Every platform has established “platform UI guidelines” - those become patterns and burn into user’s minds. Palm OS users assume that things with a frame around them are clickable - and since these labels dont have a frame, their chance on getting a click is low. One could say that they don’t afford clicking.

Today’s UI hint is short and sweet: If you want users to click on something, make it look clickable. Ah, and I cant repeat it often enough - keep to the platform standards!

September 25th, 2006

Annoying alert dialogs - Part 255k25

Sometimes, I wonder why PalmSource had to make FrmAlert and FrmCustomAlert so easy to use and call - if they wouldnt be so easy to do, the Palm OS world could just be a better place.

Deleting a file in a popular PalmOS image viewer first pops up this(useful) conformation dialog:

When the delete process is completed, however, the program proceeds to tell me how it just deleted x images successfully from my handheld:

When doing alerts, you should be very careful not to slow users down. If you feel that a dialog could be annoying, either leave it out or add a ‘Don’t show again checkbox’. Your users will love you for it!

September 21st, 2006

Why I want a white screen background

Jeff Atwoods of CodingHorror recently wrote about IDE color schemes. He looked at black background-white text schemes - and IMHO forgot one of the biggest problems: reflections.

Both CRT monitors(I love my Siemens tube…its my central heating) and consumer notebooks(Acer Aspire 5622 WLMI) have reflective screens - and the blacker the background becomes, the more reflections you see.

Here are a few comparison shots(at the same ambient and screen brightness levels):

How is your UI set up?

September 18th, 2006

Breaking a “UI pattern” is a bad idea

I recently changed my office suite as I swapped over to the Treo 600. The new office suite has a funky spellcheck - funky until you try to get suggestions:

Most people(including me) assume that one can click into rectangles to execute the action contained within. But not so in this example - you need to click onto the words…
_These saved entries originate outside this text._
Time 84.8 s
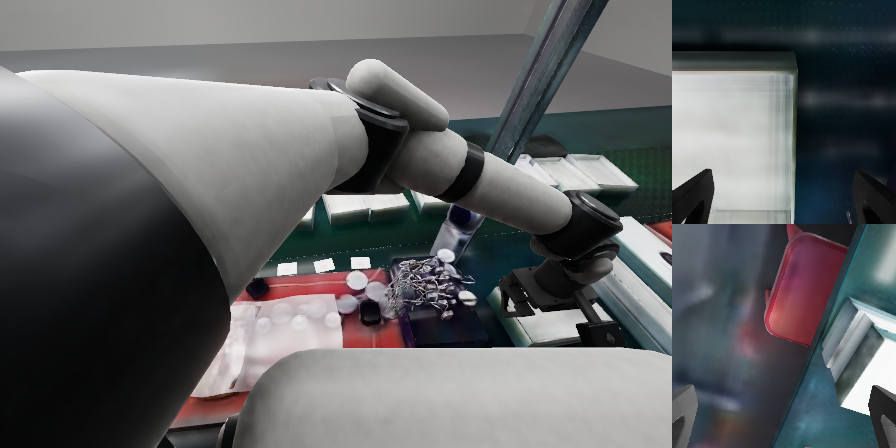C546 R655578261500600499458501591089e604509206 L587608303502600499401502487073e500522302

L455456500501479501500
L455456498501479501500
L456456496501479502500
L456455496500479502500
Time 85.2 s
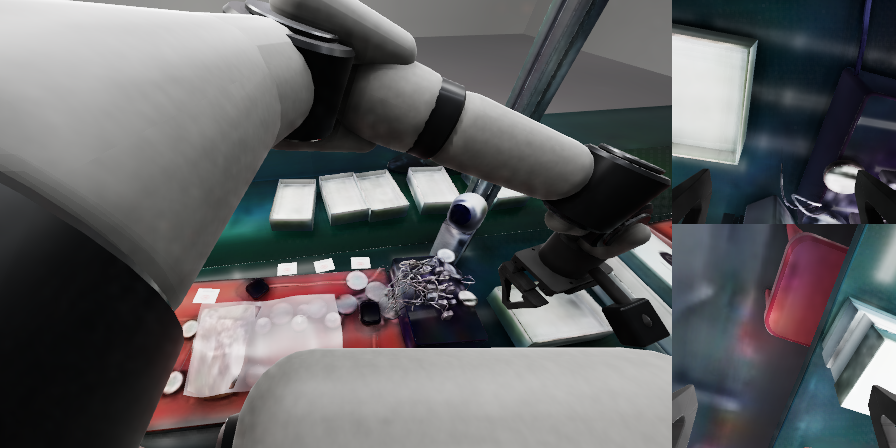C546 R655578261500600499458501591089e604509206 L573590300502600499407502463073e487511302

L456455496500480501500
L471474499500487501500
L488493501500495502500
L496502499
Once a user has understood and accepted a pattern, unlearning it is very hard. Forcing your user to unlearn makes the UI less usable - if there is no real speed benefit, it usually isn’t worth it!

August 31st, 2006

The most annoying dialog

I use foo for sorting/renaming photos in ‘bulk’ on my Palm Tungsten T3 after loading them off my digital camera. One of the things that make this process annoying and slow is this dialog:
A very annoying dialog - ui designers should avoid this

After an image has been renamed successfully(!!!), this dialog pops up. This is annoying and takes an extra tap to dismiss - but it gets even better.

When renaming fails, a dialog that looks very similar to this one pops up. But since users are trained to dismiss all foo dialogs automatically, they will probably ignore it and wonder about what happened.

The moral of today’s story is simple: users don’t like reading - so keep the hard work for the times its really needed!

BTW, on futile prohibitions covered a similar problem… . Ah, and there is another example right here.